Inspiration

Ryan is too fixated on Pokémon, competitively and in general. He was unsatisfied with the statistical information available about the game. Most statistics are only conditional on the Pokémon, ignoring role, damage type, and more.

What it does

The project lets the user fill in as much or as little information about a team they have in mind, using dropdowns. Then, the user may explore novel random but valid possibilities. At any point, they may step forward, step back, and manually detail the team.

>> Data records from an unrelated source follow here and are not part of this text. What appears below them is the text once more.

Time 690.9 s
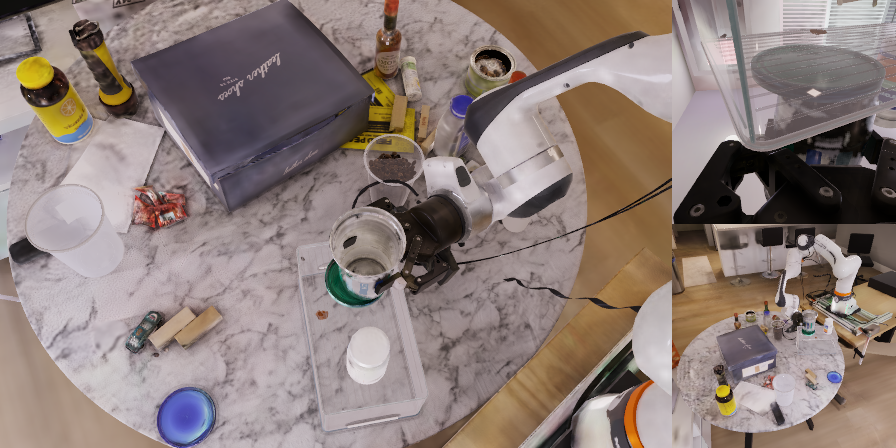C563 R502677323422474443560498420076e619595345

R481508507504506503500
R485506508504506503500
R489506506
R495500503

It is built using the "Wave Function Collapse" algorithm, which we named the project after. It is normally used to procedurally generate tilemaps and low-resolution images. One novel use was to generate poems with specific lyrical forms, like limericks and ballads. Similarly, we applied it here. (It's loosely based on quantum mechanics, with "observations" and "collapses" of probability. So, we're essentially observing a superposition of all Pokémon.)

How we built it

The project is built in HTML/TypeScript/CSS, running as a static page. If you host it yourself, we used python3 -m http.server. If you want to edit the TypeScript, you will have to run tsc to compile into JavaScript, as usual.

Challenges we ran into

  • Ryan didn't believe he would find anyone to work with him on the project. So, the team formed rather late, two hours in, and we began after regrouping the next day, 12 hours in.
  • Everyone on the team was fresh to Typescript, and some were new to Javascript as well. We learned as we went, and the exports system was a pain point without help.
  • The dropdowns were very demanding to get working. We wrangled with them, trying to populate them, to style the dropdown, to call functions on selection, and much more.
  • Not everyone was used to Github, and so occasionally shenanigans would happen in our branch.

Accomplishments that we're proud of

  • The algorithm implementation. It is technically generic, so it would work to solve any set of restraints.
  • Picking up Typescript.
  • The front-end. The page is responsive and interacts with the back-end cleanly.

What we learned

We had many people from many disciplines, so there was naturally a lot of crossing over and picking up things. As someone who couldn't have enough programming languages, Ryan suggested Typescript to use in place of Javascript. Steven had a comprehensive knowledge of front-end development, and as tasks were spread among us, we worked with the event system between HTML and Javascript, JQuery, and the interface between the front and back. "Most" importantly, everyone gained an appreciation of Pokémon and knowledge of random facts. (Riolu has Prankster???)

What's next for Pokélapse

The constraints are quite loose, generating rather uncompetitive movesets. For example, the items are currently not considered and are quite nonsensical at the moment. (We think it makes it funnier.) Team synergy was planned, but since it was more of a recommendation than a hard constraint, we focused on getting valid teams first. In the future, we would have an options panel for such recommendations, such as:

  • Limiting choices to top popular picks with a user-defined cutoff.
  • Filtering out not fully evolved Pokémon.
  • Avoiding mixed attackers (physical and special).
  • Avoiding shared type weaknesses in teams. Visually, the item dropdown could have their icons, and moves could have their type. There are small imprecisions in the styling. The site is a bit wonky on mobile, too.